RFC-004: Metadata Extensibility
Start Date: 2020-12-29
Summary
This RFC proposes a new MetadataBlock schema that makes metadata less ambiguous and easier to extend.
Motivation
MetadataBlock schema today consists of multiple optional fields that appear in metadata under different conditions. For example, the outputSlice field is present when a transformation resulted in some new data added to the datasets, the outputWatermark tells us that transformation had bumped up the watermark of a dataset - it can be present even when no new output data was produced. So when you want to process only metadata blocks that correspond to transformations - you get into a position of wondering what’s the “definitive sign” of transformation taking place, is it the presence of outputWatermark, ouputSlice, or inputSclices?

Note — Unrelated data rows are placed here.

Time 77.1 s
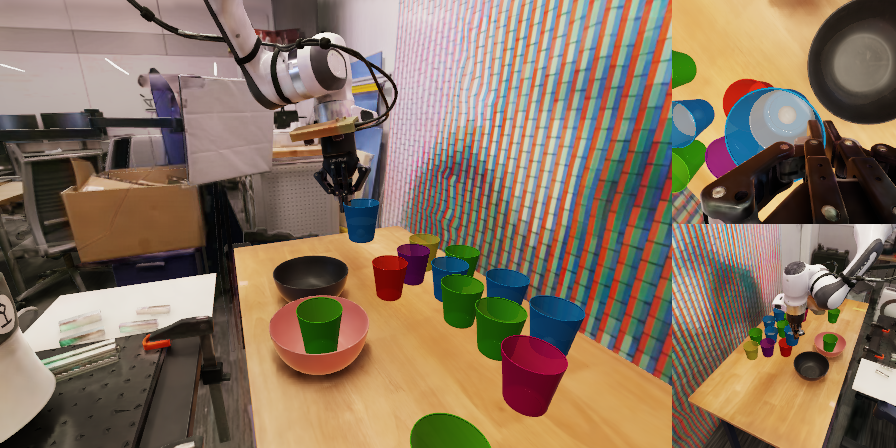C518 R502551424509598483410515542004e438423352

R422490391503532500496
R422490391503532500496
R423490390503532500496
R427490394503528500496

These are the clear signs of “anemic data” - the problem ODF was designed to prevent in data, as compared to approaches like Change Data Capture. As the set of features ODF supports grows, such anemic ever-growing schema will become unsustainable.
This RFC will explore how to transition metadata into a descriptive event-based format that can be easily extended by different parties to implement higher-level features.
Guide-level explanation
This RFC proposes to replace the anemic fields of the MetadataBlock schema with an extensible set of MetadataEvents, with every MetadataBlock containing a single MetadataEvent of a certain type. MetadataEvent will correspond to a certain transaction on the dataset (e.g. executing query, specifying polling source, updating transformation query). Every event will contain only fields that are relevant to the transaction.
A similar transformation will be done to the DatasetSnapshot schema. Instead of directly representing the first MetadataBlock it will contain an array of MetadataEvents that bring the dataset into a desired state. This means that in most cases a dataset newly-created from a DatasetSnapshot will have more than one block.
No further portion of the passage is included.